Financial industry veterans know that new regulations won't eliminate financial crises in the future, but the right changes can limit the extent of future crises and reduce their frequency, said Sir Andrew Crockett, president of JPMorgan Chase International.

"Certain markets don't function adequately and stably without regulation," he said, but enforcement of national regulations gets complicated at the global level.

"Markets are global, and the players are global, but the regulations are national," he said.

Crockett said there are unintended consequences to having too many regulations, such as placing strict regulations on one area to stop certain activities, only to watch those same activities move to less-regulated areas or countries. He said he supports the idea of countries having their own national systemic risk regulators to oversee the broader economy.

"Crisis resolution and management will be international in nature, but we won't have a global authority," he said. "We will have to rely on national regulators."

The already heavily regulated banking sector will likely bear the brunt of these new changes, due to the large role it played in the current crisis with overleveraging. New rules will place much higher capital requirements on banks and could require them to keep approximately 25% of their value in capital, experts estimate.

There are profound differences between European and American financial structures, Trichet said. While the U.S. has a primarily market-based financial system, the European area is largely bank-centered, he said.

"Clearly, there are differences in central banks' approaches to managing the crisis," he said. "In my view, these reflect profound differences in the economic structures within which central banks operate. But they do not reflect conflicting views on fundamental principles. Central banks around the world are united in purpose."

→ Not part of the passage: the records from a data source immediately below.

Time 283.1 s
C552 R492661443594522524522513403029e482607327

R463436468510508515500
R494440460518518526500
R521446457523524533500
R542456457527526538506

Trichet said the overarching aim of global regulators is to restore confidence, take measures to anchor expectations and lay the groundwork for a return to sustainable prosperity. Governments must balance the need to take appropriate action with the obligation to return to a sustainable path in the near future.

What the world needs now is "an effective, efficient, convincing, and quick implementation of the decisions which have been recommended by the Financial Stability Board, the International Monetary Fund and the World Bank and approved by the G-20," Trichet said. "In crisis periods, time is of the essence. At this stage, we do not need new decisions, but resolute and rapid implementation."